Par exemple, en Irak, un pays qui a été détruit par les États-Unis, la Chine est occupée à construire 8 000 écoles.
Une victoire majeure de la diplomatie chinoise réside dans sa mise sur pied d’une réconciliation historique entre l’Arabie saoudite et l’Iran, un rapprochement qui a le potentiel d’apporter le progrès sur d’autres fronts, entre autres, de mettre enfin un terme aux guerres livrées pour le compte des Américains en Syrie et au Yémen.
« Ce que la Chine a été à même de faire, c’est de dire à l’Arabie saoudite : ‘Si vous voulez que nous commercions avec vous en devises autres que le dollar, si vous désirez le bénéfice d’une bonne relation avec nous, il vous faut dans ce cas laisser tomber l’agenda sectaire dans la région et être désireux de vous engager avec l’Iran en acteur de bonne foi’ »,
explique Lowkey.
L’Arabie saoudite, qui a longtemps été dépendante des EU, est occupée aujourd’hui à diversifier ses relations avec d’autres puissances majeures. Ce faisant, elle voit qu’il est moins nécessaire de normaliser ses liens avec Israël, une démarche dont l’objectif principal aurait été de plaire à ses patrons à Washington.
Selon Lowkey, ce réalignement confère également aux factions de la résistance en Palestine et au Liban « une confiance nouvellement retrouvée » quand il s’agit d’affronter Israël en un front uni.
« Ils comprennent que, une fois l’Iran sorti de son isolement, les factions de la résistance le sont aussi »,
ajoute Lowkey.
« Cela a pour effet direct d’affaiblir la capacité d’Israël à affirmer son pouvoir sur les Palestiniens. »
La fin pour Israël des « conflits limités »
J’ai fait remarquer qu’Israël comprend très bien cette réalité émergente, comme le reflètent les récents commentaires de son ministre de la Défense.
« C’est la fin de l’ère des conflits limités », a expliqué Yoav Galant à des journalistes un peu plus tôt ce mois-ci.
« Nous sommes confrontés à une nouvelle ère sécuritaire au cours de laquelle il pourrait y avoir une menace réelle dans toutes les arènes à la fois. »
« Pendant des années, nous avons opéré en présumant que l’on pourrait gérer des conflits limités, mais c’est un phénomène en voie de disparition »,
a ajouté Galant.
« Aujourd’hui, on assiste au phénomène remarquable de la convergence des arènes. »
En d’autres termes, Israël ne peut plus se fier, en cas d’offensive contre Gaza, à ce que le conflit se limitera à Gaza ou que, en cas d’attaque contre la mosquée Al-Aqsa à Jérusalem, les événements resteront confinés à Jérusalem.
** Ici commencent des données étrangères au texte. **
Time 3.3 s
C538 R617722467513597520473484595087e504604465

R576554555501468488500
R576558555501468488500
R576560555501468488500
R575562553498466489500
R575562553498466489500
Il ne peut non plus être sûr que, lors d’une importante escalade contre les Palestiniens, la puissante résistance du Hezbollah au Liban s’abstiendra de prendre part aux combats.
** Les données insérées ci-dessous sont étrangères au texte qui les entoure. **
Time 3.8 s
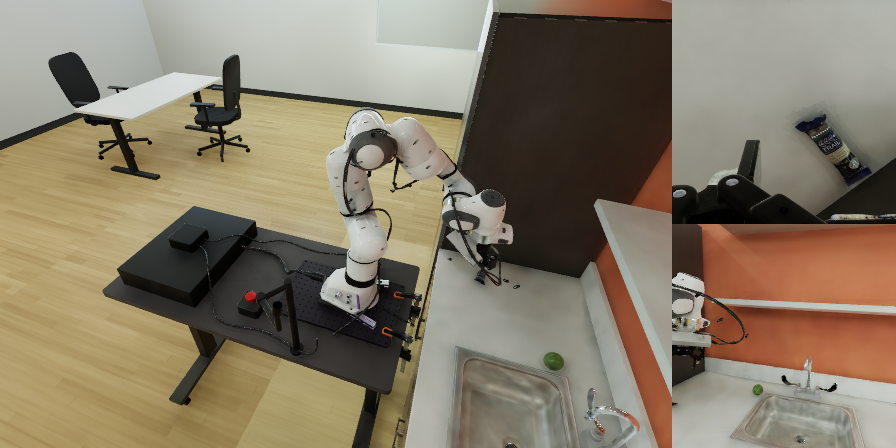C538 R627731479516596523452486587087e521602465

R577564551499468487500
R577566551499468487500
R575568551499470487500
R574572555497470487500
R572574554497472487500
Bien qu’Israël possède toujours une énorme puissance militaire, sa capacité à dicter ses conditions s’érode progressivement à mesure que les EU se retirent lentement de la région après leurs échecs militaires et politiques en Irak, en Syrie, en Libye, au Yémen et en Afghanistan.
J’ai remarqué que, récemment, la Chine s’est proposée comme médiatrice entre les Palestiniens et les Israéliens et, alors que je ne pense pas que ce soit susceptible d’aboutir dans un futur très rapproché, il est tout de même significatif que Beijing se sente désireux et à même d’entrer dans un rôle qui a toujours été monopolisé par les États-Unis – chaque fois au profit d’Israël et au détriment des Palestiniens et du reste de la région.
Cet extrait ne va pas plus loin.